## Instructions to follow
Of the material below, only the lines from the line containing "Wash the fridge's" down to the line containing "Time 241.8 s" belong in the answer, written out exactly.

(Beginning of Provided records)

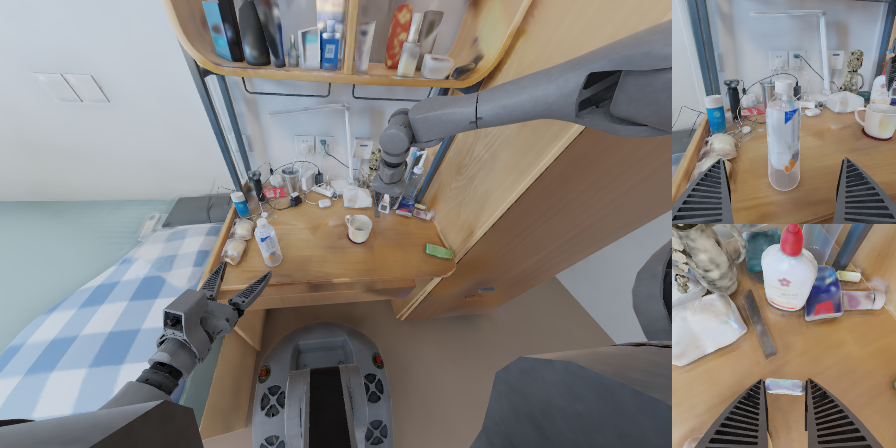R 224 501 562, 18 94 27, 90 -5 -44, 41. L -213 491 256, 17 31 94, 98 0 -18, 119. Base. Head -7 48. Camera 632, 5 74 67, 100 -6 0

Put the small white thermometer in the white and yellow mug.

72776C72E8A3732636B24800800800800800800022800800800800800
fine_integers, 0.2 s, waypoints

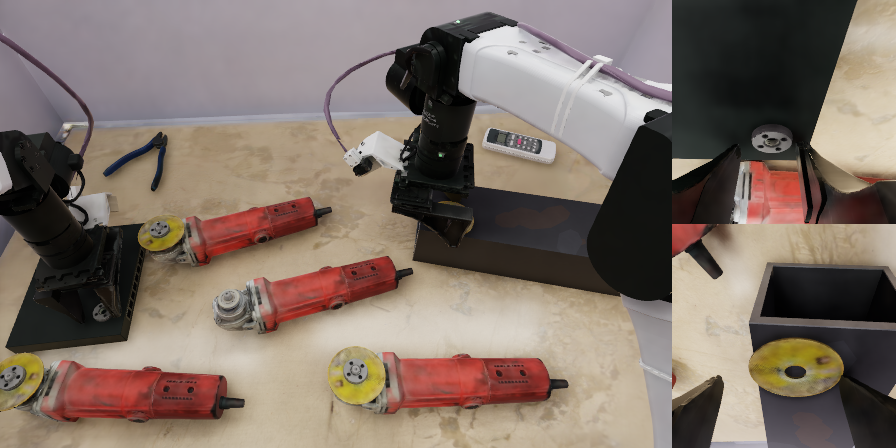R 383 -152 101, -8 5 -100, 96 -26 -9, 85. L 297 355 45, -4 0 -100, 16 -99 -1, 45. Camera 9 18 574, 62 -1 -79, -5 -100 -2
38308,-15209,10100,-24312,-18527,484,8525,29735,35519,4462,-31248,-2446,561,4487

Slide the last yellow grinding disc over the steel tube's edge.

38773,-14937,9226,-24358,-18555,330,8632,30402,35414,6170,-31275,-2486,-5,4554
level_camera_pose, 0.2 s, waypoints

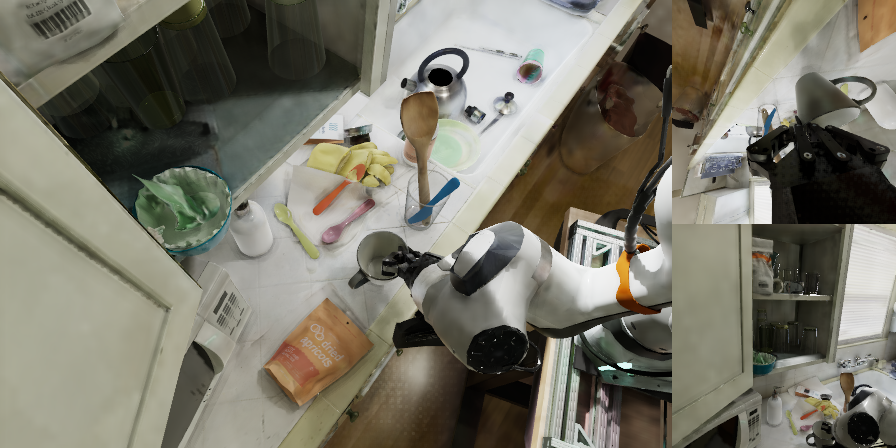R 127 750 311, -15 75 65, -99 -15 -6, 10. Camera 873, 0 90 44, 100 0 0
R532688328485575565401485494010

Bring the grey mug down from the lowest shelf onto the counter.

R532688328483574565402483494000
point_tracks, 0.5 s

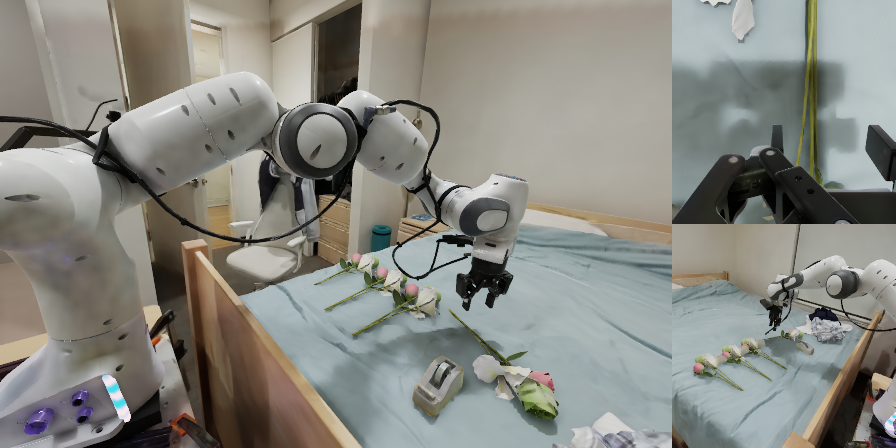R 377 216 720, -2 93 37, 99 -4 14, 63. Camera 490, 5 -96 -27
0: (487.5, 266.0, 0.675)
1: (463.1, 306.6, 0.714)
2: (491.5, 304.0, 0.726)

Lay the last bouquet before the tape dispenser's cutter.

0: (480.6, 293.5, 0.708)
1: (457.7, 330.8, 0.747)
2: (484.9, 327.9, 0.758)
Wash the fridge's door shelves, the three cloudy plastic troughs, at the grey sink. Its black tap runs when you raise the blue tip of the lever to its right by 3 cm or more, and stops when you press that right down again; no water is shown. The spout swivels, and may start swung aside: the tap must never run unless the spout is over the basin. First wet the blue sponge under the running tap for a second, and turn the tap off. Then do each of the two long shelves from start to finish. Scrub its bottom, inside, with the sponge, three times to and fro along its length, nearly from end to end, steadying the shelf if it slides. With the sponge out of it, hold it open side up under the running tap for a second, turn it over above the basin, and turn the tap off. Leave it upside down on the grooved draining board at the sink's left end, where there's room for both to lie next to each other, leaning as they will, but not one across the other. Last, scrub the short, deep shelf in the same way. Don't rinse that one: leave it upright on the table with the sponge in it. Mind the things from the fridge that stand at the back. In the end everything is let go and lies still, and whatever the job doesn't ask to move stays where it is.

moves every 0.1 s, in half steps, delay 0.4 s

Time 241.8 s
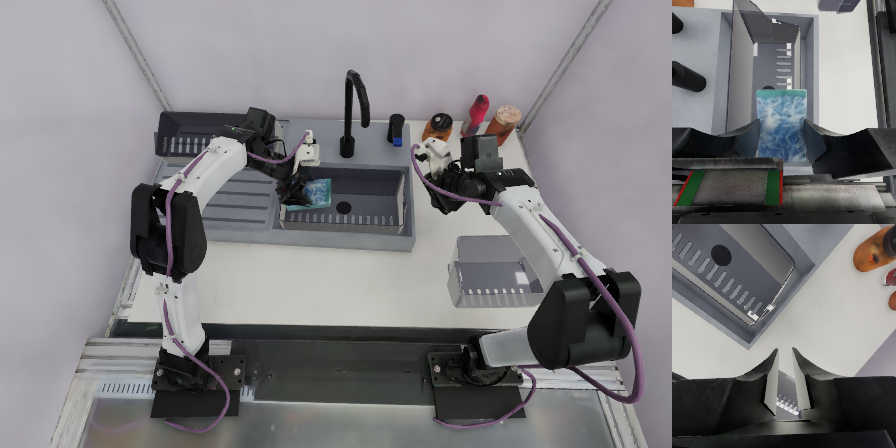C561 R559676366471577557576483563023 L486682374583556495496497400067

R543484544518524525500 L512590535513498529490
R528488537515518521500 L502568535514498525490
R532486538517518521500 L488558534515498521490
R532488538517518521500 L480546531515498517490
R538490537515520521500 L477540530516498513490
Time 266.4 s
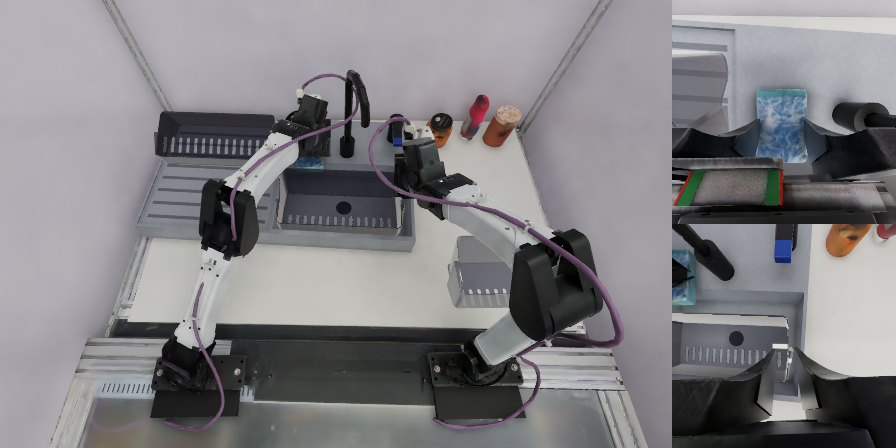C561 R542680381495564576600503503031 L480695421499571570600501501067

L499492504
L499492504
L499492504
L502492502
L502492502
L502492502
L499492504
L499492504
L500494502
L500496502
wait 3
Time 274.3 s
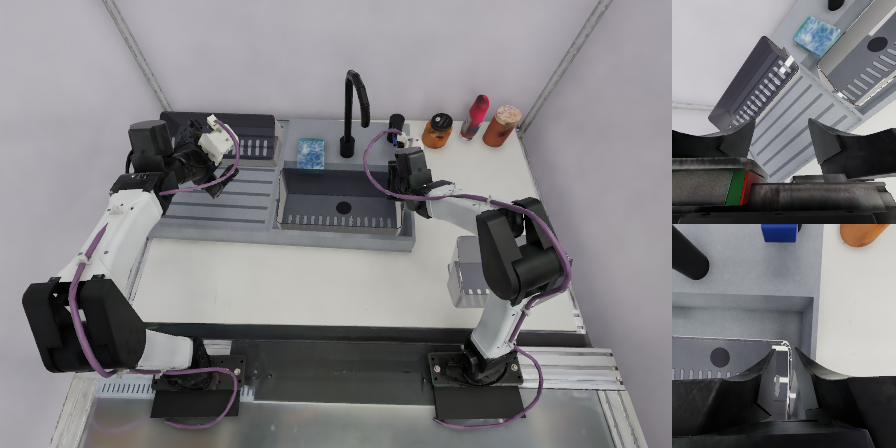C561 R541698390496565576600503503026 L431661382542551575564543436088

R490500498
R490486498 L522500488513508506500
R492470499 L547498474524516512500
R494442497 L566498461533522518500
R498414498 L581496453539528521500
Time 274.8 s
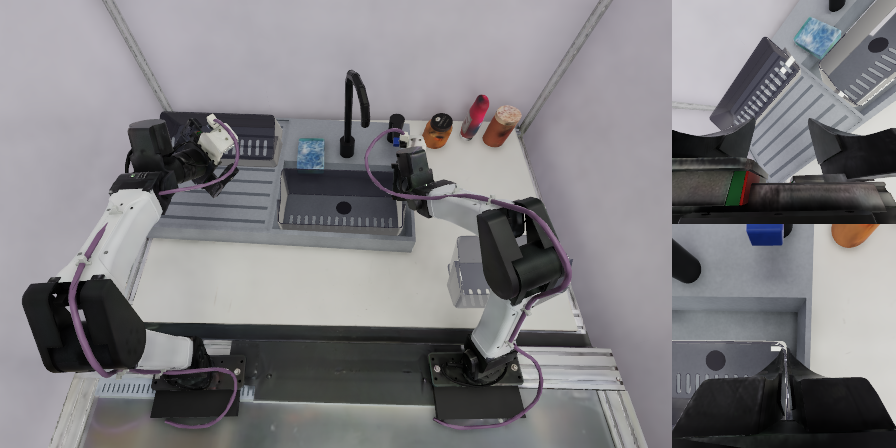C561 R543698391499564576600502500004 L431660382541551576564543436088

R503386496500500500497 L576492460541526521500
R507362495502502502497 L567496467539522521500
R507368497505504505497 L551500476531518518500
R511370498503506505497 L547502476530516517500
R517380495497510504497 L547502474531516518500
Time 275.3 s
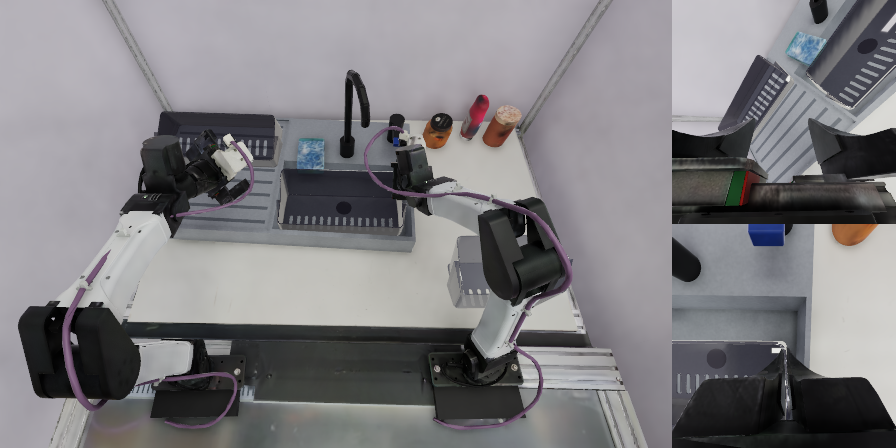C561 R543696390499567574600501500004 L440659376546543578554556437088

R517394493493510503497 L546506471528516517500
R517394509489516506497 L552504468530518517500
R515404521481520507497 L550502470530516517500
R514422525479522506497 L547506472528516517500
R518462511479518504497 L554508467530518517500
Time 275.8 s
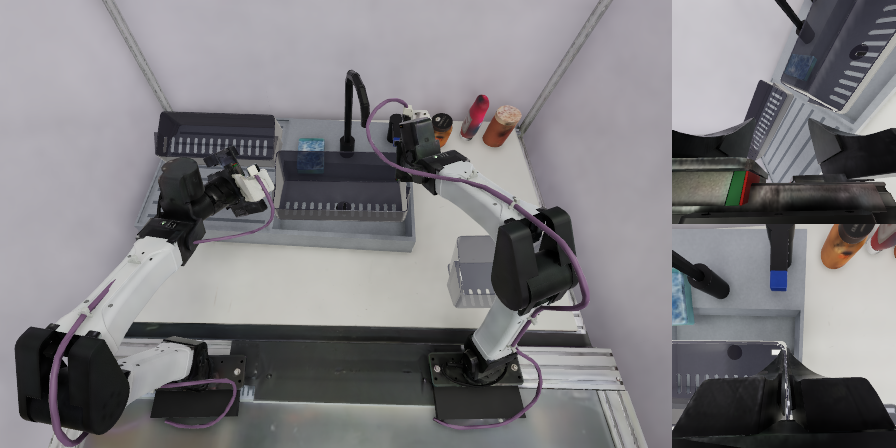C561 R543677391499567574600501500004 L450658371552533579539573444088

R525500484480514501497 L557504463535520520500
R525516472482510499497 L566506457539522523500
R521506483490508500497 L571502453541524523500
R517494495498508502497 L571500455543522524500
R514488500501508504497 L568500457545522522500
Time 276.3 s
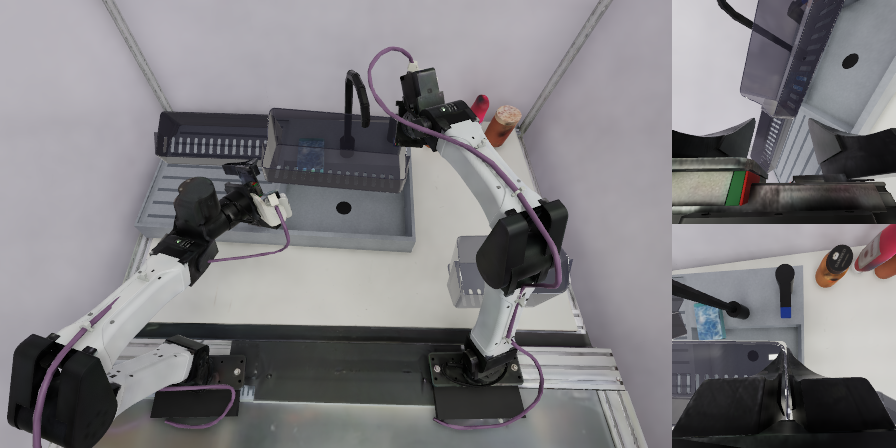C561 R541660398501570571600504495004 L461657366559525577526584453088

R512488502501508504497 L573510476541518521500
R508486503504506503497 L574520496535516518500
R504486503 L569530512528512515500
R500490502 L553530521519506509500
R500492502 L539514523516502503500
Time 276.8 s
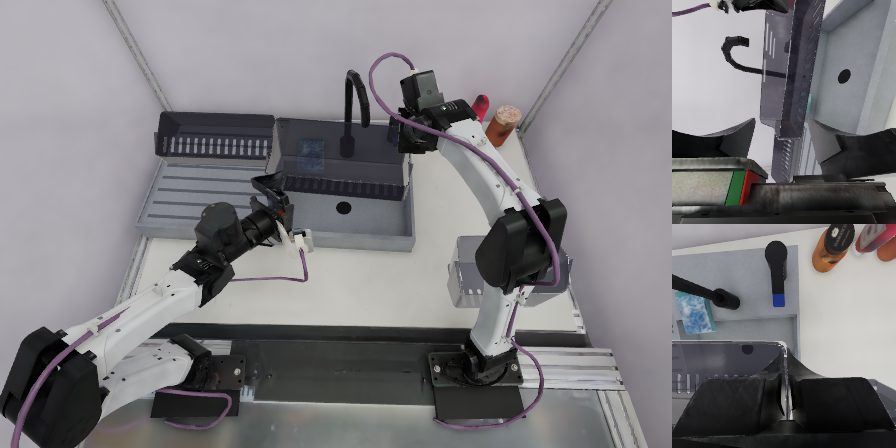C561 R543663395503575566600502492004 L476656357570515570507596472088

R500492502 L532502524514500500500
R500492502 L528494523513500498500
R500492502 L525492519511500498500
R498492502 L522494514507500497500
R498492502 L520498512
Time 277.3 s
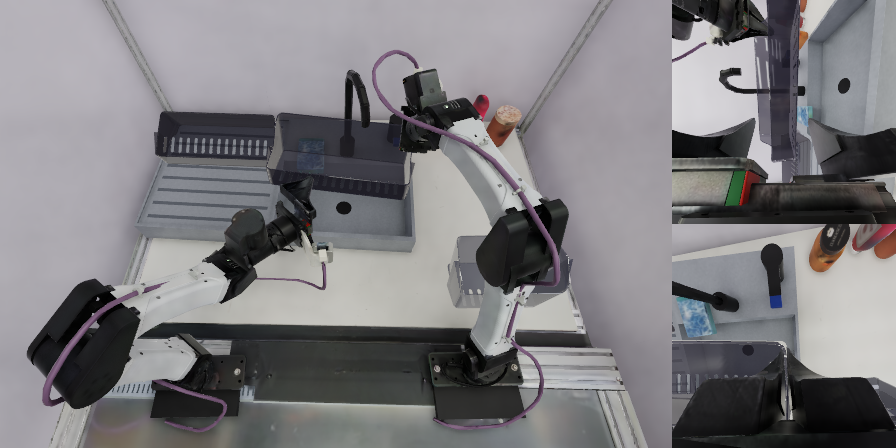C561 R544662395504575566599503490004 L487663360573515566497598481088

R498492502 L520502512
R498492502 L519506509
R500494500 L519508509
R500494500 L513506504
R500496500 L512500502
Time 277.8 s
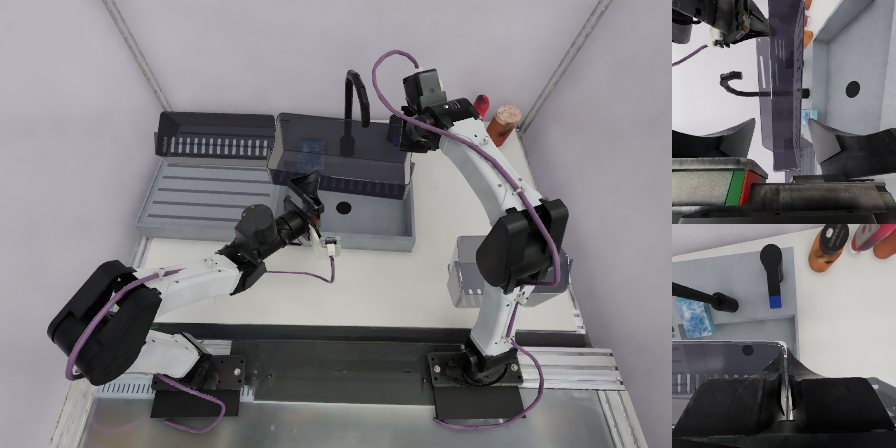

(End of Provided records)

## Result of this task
Wash the fridge's door shelves, the three cloudy plastic troughs, at the grey sink. Its black tap runs when you raise the blue tip of the lever to its right by 3 cm or more, and stops when you press that right down again; no water is shown. The spout swivels, and may start swung aside: the tap must never run unless the spout is over the basin. First wet the blue sponge under the running tap for a second, and turn the tap off. Then do each of the two long shelves from start to finish. Scrub its bottom, inside, with the sponge, three times to and fro along its length, nearly from end to end, steadying the shelf if it slides. With the sponge out of it, hold it open side up under the running tap for a second, turn it over above the basin, and turn the tap off. Leave it upside down on the grooved draining board at the sink's left end, where there's room for both to lie next to each other, leaning as they will, but not one across the other. Last, scrub the short, deep shelf in the same way. Don't rinse that one: leave it upright on the table with the sponge in it. Mind the things from the fridge that stand at the back. In the end everything is let go and lies still, and whatever the job doesn't ask to move stays where it is.

moves every 0.1 s, in half steps, delay 0.4 s

Time 241.8 s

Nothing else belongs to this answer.